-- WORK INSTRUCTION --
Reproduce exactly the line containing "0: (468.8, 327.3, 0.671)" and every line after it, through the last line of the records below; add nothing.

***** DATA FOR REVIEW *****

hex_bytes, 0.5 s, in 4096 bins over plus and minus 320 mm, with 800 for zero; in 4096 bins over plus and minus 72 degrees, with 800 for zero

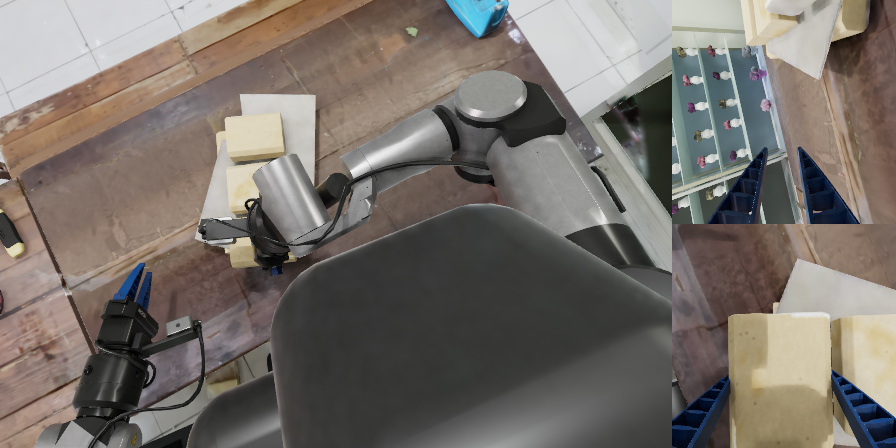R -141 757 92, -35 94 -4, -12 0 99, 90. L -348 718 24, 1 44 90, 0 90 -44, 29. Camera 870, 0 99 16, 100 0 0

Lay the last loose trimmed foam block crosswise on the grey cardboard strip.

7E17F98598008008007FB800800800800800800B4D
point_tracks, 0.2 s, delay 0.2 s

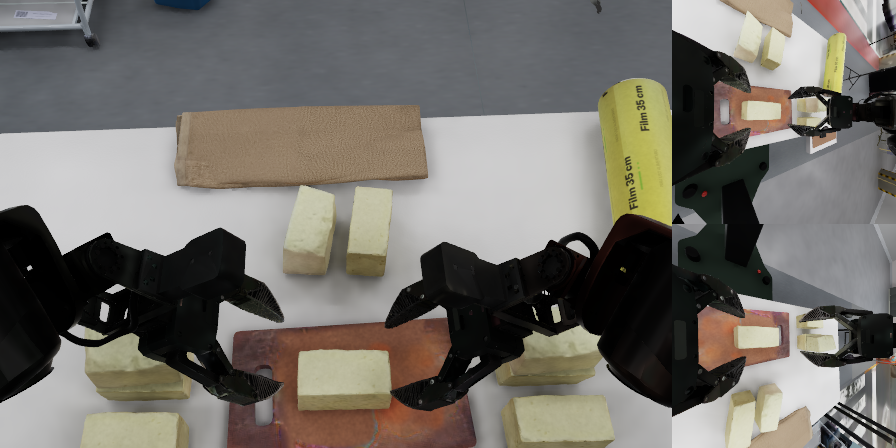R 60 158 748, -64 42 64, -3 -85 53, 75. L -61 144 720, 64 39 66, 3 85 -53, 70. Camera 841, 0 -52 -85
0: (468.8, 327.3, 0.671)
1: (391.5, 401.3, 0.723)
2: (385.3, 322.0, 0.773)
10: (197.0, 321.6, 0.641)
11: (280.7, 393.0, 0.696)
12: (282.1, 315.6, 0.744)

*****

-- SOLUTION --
0: (468.8, 327.3, 0.671)
1: (391.5, 401.3, 0.723)
2: (385.3, 322.0, 0.773)
10: (197.0, 321.6, 0.641)
11: (280.7, 393.0, 0.696)
12: (282.1, 315.6, 0.744)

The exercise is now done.